Why build a tunnel in this section instead of a trench along Silver Lake Boulevard?
A cost study performed by LADWP revealed that tunneling was the most cost effective method of installation for the proposed pipeline. The depth requirements of the proposed water pipeline would require extensive shoring methods and continuous dewatering operations due to the high groundwater table, making the open trench method more costly than the tunneling option.
How wide would this tunnel be?
The tunnel will have a minimum diameter of 10 feet. It will be made of welded steel pipe lined with precast concrete rings for support.
Would the tunnel simply serve as a pipe for water or will it contain other things?
The pipe will convey water, nothing else.

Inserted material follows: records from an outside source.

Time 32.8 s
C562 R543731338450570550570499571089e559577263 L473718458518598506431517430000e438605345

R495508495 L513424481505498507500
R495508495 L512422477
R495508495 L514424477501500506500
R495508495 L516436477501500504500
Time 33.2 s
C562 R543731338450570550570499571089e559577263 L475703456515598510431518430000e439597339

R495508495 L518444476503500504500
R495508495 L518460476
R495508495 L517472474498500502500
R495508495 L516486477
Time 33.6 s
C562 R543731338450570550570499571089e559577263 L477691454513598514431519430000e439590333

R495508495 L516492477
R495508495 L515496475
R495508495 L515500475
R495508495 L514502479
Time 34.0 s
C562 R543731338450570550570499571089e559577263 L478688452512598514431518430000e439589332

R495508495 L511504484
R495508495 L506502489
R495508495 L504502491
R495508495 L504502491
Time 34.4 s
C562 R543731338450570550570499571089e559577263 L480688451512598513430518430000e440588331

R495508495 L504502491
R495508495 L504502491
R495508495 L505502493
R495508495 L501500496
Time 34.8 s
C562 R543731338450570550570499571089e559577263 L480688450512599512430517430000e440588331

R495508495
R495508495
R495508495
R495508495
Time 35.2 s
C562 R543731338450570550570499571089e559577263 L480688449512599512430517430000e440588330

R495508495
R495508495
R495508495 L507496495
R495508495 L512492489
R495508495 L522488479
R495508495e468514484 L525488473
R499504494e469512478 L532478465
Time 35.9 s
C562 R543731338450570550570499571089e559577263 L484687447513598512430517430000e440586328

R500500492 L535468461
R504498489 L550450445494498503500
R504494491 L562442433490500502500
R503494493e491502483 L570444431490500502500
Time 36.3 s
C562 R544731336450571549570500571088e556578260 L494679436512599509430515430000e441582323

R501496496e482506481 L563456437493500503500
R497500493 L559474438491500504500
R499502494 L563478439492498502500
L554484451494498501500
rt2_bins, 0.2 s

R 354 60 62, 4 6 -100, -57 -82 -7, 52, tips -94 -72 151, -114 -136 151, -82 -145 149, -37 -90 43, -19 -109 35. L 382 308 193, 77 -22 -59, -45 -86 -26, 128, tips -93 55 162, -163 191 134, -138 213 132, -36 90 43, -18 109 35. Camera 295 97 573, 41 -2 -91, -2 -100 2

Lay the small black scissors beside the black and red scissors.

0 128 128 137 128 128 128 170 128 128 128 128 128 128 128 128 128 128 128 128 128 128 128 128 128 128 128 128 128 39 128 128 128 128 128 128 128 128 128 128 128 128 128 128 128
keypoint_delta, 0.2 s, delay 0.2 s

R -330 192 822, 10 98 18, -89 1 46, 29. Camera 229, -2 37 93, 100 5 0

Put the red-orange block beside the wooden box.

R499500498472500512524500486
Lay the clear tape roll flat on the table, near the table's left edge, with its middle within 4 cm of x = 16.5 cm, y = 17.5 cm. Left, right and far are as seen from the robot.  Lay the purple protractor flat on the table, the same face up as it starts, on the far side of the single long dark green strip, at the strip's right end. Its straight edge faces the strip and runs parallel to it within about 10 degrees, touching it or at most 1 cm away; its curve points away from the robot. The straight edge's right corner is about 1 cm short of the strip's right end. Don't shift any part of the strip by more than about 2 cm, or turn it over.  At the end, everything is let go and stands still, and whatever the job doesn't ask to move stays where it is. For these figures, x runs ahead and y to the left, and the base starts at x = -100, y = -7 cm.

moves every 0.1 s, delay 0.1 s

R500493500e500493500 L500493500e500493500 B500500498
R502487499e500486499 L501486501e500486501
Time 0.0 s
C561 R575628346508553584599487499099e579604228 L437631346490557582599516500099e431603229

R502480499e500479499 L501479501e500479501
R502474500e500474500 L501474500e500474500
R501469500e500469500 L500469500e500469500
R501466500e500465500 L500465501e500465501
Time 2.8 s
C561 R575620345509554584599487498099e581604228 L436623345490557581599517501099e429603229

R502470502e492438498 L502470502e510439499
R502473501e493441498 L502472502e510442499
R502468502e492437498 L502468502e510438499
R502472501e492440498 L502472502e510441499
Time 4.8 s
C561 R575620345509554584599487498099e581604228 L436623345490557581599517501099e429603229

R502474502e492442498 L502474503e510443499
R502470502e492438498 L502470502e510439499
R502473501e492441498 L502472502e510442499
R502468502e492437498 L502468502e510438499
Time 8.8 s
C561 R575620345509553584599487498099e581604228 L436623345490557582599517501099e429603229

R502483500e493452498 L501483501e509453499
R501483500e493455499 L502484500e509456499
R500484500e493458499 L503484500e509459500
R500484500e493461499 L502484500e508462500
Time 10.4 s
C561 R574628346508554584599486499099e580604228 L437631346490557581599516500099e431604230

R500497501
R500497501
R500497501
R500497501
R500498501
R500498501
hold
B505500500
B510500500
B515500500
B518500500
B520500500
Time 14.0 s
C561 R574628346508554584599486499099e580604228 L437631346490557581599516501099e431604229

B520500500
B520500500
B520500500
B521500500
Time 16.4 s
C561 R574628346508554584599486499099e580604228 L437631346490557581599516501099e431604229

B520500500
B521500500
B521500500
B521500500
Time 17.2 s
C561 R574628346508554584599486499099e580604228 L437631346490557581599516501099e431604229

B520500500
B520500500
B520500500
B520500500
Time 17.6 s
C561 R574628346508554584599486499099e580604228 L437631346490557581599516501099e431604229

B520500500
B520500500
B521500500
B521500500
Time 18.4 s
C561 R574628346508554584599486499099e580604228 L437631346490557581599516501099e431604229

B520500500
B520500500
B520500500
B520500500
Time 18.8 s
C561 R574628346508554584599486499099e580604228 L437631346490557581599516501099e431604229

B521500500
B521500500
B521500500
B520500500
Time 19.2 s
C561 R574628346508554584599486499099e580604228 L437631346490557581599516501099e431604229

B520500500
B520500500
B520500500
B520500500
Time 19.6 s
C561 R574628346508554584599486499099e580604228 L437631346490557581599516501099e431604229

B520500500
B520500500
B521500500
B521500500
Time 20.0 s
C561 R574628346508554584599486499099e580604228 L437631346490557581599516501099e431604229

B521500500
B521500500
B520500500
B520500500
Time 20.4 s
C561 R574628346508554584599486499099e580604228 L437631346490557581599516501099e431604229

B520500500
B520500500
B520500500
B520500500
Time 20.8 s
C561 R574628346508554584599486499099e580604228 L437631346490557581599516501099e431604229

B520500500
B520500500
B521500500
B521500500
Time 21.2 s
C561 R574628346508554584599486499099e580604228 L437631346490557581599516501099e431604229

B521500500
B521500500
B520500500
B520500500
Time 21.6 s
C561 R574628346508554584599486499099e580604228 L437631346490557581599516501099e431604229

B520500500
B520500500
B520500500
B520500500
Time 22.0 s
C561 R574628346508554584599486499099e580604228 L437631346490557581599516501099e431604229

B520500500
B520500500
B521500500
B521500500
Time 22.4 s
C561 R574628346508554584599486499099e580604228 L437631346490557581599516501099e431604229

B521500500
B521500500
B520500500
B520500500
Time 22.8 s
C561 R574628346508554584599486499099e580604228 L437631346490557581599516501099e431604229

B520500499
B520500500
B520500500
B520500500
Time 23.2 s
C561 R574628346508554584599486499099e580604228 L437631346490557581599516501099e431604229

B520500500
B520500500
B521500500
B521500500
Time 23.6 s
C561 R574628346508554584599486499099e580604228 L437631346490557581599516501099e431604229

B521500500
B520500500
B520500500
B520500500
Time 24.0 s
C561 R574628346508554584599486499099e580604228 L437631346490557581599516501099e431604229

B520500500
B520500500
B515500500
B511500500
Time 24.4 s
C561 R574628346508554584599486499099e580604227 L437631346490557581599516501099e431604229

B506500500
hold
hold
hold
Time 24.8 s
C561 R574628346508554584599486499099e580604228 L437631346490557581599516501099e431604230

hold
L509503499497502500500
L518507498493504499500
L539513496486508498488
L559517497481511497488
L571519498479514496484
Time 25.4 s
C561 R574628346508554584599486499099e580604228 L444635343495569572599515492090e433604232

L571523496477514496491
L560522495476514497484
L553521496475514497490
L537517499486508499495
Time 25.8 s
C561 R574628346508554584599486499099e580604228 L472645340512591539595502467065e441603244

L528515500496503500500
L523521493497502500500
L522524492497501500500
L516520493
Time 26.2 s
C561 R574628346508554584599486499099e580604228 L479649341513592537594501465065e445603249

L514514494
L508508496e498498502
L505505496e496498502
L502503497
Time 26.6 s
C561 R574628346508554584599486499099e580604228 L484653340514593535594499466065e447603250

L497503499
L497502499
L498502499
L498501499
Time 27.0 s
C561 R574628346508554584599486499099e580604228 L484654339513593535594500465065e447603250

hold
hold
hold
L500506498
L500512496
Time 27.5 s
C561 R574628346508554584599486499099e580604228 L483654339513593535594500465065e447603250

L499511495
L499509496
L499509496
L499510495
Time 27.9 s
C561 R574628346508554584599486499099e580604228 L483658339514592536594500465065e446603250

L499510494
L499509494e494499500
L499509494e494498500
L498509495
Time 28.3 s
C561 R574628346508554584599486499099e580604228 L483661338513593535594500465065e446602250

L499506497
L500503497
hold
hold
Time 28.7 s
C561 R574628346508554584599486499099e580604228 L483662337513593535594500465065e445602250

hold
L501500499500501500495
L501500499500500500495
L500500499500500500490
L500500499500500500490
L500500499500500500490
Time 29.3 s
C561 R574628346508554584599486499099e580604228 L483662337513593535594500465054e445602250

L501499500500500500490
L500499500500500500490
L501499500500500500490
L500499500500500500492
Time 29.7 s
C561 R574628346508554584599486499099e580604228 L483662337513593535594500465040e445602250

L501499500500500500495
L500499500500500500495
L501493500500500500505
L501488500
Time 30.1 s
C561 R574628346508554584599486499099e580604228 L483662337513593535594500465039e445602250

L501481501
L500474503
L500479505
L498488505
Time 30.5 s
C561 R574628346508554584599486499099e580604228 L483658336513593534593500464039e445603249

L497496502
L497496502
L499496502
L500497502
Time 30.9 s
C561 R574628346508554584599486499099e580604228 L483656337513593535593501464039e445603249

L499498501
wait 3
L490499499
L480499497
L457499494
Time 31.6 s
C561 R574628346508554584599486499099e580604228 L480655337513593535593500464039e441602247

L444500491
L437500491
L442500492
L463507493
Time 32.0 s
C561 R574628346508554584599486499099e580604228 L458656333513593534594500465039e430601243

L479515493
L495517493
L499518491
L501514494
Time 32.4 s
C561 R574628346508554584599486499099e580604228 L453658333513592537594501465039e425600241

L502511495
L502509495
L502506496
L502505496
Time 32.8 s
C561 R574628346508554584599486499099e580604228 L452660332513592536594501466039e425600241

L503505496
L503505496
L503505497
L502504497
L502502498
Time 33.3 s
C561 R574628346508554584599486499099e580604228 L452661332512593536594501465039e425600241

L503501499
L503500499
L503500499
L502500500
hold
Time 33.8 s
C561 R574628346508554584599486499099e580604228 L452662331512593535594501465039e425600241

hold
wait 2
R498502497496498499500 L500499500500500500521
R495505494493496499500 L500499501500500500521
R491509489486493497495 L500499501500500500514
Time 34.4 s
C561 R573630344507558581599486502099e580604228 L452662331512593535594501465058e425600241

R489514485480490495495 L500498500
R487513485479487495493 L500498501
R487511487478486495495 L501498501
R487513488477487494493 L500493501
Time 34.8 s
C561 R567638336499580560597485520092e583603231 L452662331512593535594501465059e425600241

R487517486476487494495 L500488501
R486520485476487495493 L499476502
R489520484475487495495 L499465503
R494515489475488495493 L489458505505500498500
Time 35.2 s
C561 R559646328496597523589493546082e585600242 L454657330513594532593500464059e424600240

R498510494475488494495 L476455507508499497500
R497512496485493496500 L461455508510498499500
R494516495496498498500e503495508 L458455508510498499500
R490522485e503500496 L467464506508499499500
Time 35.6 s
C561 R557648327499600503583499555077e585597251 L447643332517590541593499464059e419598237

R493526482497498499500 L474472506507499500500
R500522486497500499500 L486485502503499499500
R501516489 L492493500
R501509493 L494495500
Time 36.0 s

How long is the tunnel? How deep will it go?
The tunnel will be approximately 4,600 feet in length at a depth ranging from 60 to 145 feet.
How much earth will have to be excavated and trucked out?
Approximately 22,000 cubic yards of soil will be excavated and removed.
What kind of machine and crews will be used for the tunnel? Will it run all day? How many feet a day will be drilled out?
A tunnel boring machine (TBM) will be utilized for this tunneling operation. The crew will consist of personnel with specialized skill in tunneling operations. The daily operation will run during a 10-hour work shift. Current production rates for this project are estimated at 38 feet per day.
How long will it take to complete the tunneling project?
The tunneling operation is estimated to be completed within 26 months.